When WAKR-TV signed on, it was Akron's only network affiliate. Had even one more network station opened up around the same time, or even a network affiliate in Canton, the two cities may well have broken off from Cleveland and formed their own market. This market would have been among the top 100 markets in the country and would have probably served much of East-central and North-central Ohio, where the Cleveland stations have poor reception. An Akron-Canton market would have been in the same situation as Topeka, Kansas; which is its own market even though the Kansas City stations reach it fairly easily, or Dayton, Ohio where Cincinnati stations can be recieved.
As it was, WAKR-TV was forced to compete with the Cleveland stations with the odds stacked heavily against it, especially since it was in the shadow of WEWS, one of ABC's strongest affiliates. It was also in constant jeopardy of losing its ABC affiliation. E.W. Scripps Company, owners of WEWS, constantly suggested to ABC that it pull its affiliation from WAKR-TV, so that WEWS did not have to compete with another ABC affiliate in the same market.
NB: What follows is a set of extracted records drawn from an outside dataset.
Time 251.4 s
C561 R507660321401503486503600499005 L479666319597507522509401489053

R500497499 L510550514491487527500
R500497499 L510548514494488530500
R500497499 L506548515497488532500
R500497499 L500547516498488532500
In 1986, the station lost the support of WAKR-AM when the Summit Radio group was broken up. Summit kept the TV station and changed the calls to WAKC (for AKron-Canton) on November 3, 1986. In 1993 ValueVision, a company specializing in home-shopping programming, bought WAKC. Immediately speculation arose that the station would drop its newscasts. ValueVision kept the newscasts, though the quality was uneven at best.
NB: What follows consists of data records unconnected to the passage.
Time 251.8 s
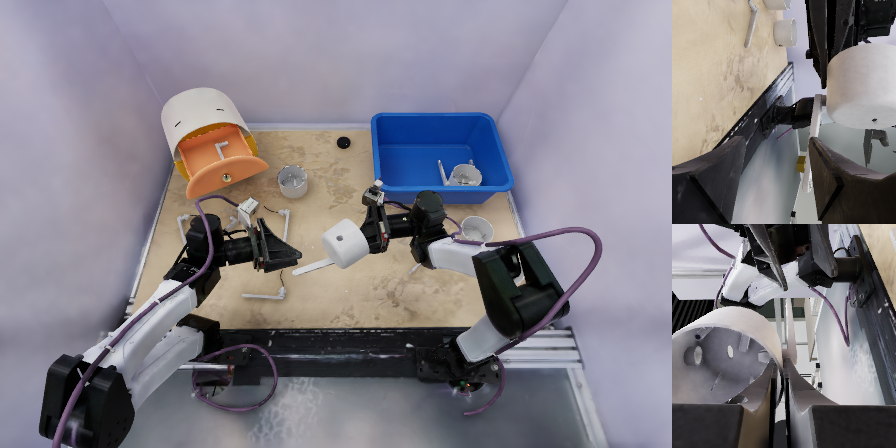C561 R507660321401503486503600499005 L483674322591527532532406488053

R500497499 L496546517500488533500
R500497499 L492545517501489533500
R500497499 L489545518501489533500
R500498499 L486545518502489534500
Finally, in 1996, Paxson Communications—another specialist in shopping shows—bought WAKC. It dropped the ax on local news and ended the station's affiliation with ABC. It became part of the PAX TV network that Paxson launched in 1998, carrying the entire PAX network schedule, with practically no local programming. The station assumed its current calls on January 13, 1998.
The Akron-based newscast was resurrected in June 2001 when Paxson entered a local marketing agreement with Cleveland's NBC affiliate, WKYC-TV, as part of an overall corporate deal with NBC. WKYC opened an Akron studio and produced a 6:30 and 10:00 p.m. newscast nightly (as Pax 23 News), featuring WKYC reporters assigned to stories in the Akron/Canton area. Weather reports were supplied by WKYC's meteorologists in their Cleveland studio. The newscasts were anchored by Eric Mansfield, who had been a reporter for the old WAKC newscasts from 1992 to 1994. When the PAX network rebranded as "i" on June 30, 2005, WVPX dropped the newscasts, but the newscasts from WKYC's Akron Bureau are still seen on Time Warner Cable's channel 23 (unrelated to WVPX, which is carried on a different cable channel).